Learning prompt patterns lets you:
- Get more consistent, high-quality results
- Control tone, format, and depth
- Chain prompts together for complex workflows
- Reduce back-and-forth iteration
Core Prompt Patterns¶
1. Persona Pattern¶
Ask the model to adopt a specific identity or role. This unlocks specialized knowledge, tone, and perspective that a generic response won't have.
"I want you to act as a senior software engineer with 10 years of experience reviewing my code.

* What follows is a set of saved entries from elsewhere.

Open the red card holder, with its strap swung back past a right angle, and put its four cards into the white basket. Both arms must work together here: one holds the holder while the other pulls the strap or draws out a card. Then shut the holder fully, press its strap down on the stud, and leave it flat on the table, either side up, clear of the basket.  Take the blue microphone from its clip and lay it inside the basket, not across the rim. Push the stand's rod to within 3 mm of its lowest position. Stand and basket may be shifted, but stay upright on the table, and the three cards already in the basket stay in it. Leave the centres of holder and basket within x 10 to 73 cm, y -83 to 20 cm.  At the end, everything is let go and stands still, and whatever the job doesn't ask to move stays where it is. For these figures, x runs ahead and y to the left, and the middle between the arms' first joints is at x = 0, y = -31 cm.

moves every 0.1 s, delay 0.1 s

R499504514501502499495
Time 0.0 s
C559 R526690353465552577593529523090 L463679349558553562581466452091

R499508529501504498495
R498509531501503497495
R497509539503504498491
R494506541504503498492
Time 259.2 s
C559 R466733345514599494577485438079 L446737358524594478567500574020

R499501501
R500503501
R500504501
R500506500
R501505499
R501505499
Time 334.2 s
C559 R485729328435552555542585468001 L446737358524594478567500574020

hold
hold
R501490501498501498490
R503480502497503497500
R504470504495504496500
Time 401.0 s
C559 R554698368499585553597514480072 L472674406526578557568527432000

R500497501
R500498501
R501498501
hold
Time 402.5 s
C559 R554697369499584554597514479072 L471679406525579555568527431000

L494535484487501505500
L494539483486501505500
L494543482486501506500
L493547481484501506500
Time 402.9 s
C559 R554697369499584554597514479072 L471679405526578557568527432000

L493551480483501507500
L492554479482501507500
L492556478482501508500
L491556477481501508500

Be direct about weaknesses."
"Act as Albert Einstein and explain quantum mechanics to a 10-year-old."
"You are a seasoned hiring manager with 20 years of experience reviewing job applications."

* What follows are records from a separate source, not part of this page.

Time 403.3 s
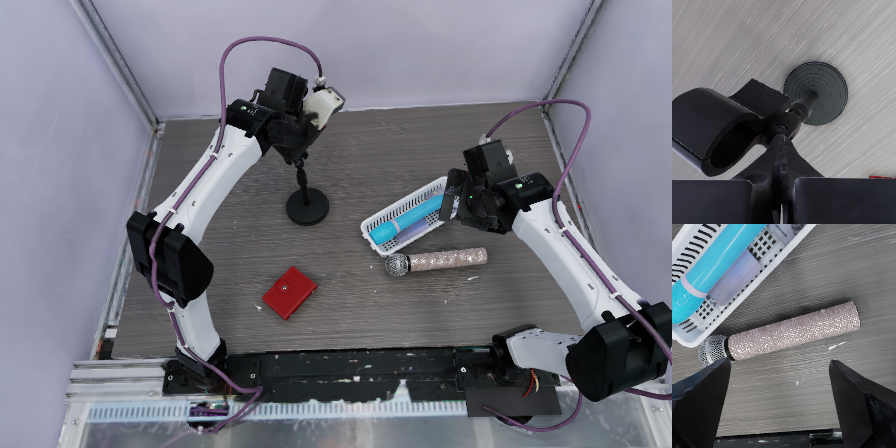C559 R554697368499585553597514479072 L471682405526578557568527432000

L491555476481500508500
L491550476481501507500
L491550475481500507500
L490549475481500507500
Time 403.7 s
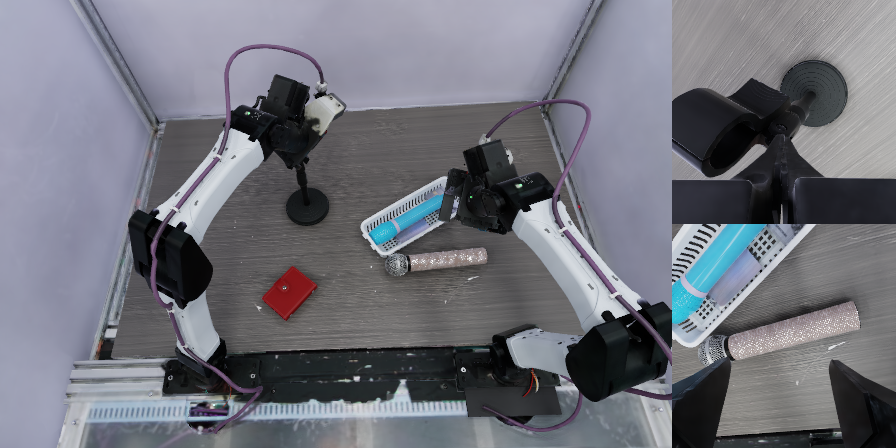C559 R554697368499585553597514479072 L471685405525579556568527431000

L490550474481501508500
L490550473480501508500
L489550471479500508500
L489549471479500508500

When to use it: When you need expert-level framing, a specific voice, or domain-specific judgment.
2. Context + Constraint Pattern¶
Give the model context about who you are, what you already know, and constrain the output format. This prevents over-explanation and focuses the response.
"I'm a junior developer learning Java. Explain interfaces to me using a real-world analogy. Keep it under 200 words."
Key elements: - Who you are (background, skill level) - What you need (the actual request) - Output constraints (length, format, tone)
3. Step-by-Step Decomposition¶
Ask the model to break work into explicit steps. This forces the model to reason through the problem sequentially rather than jumping to a summary answer.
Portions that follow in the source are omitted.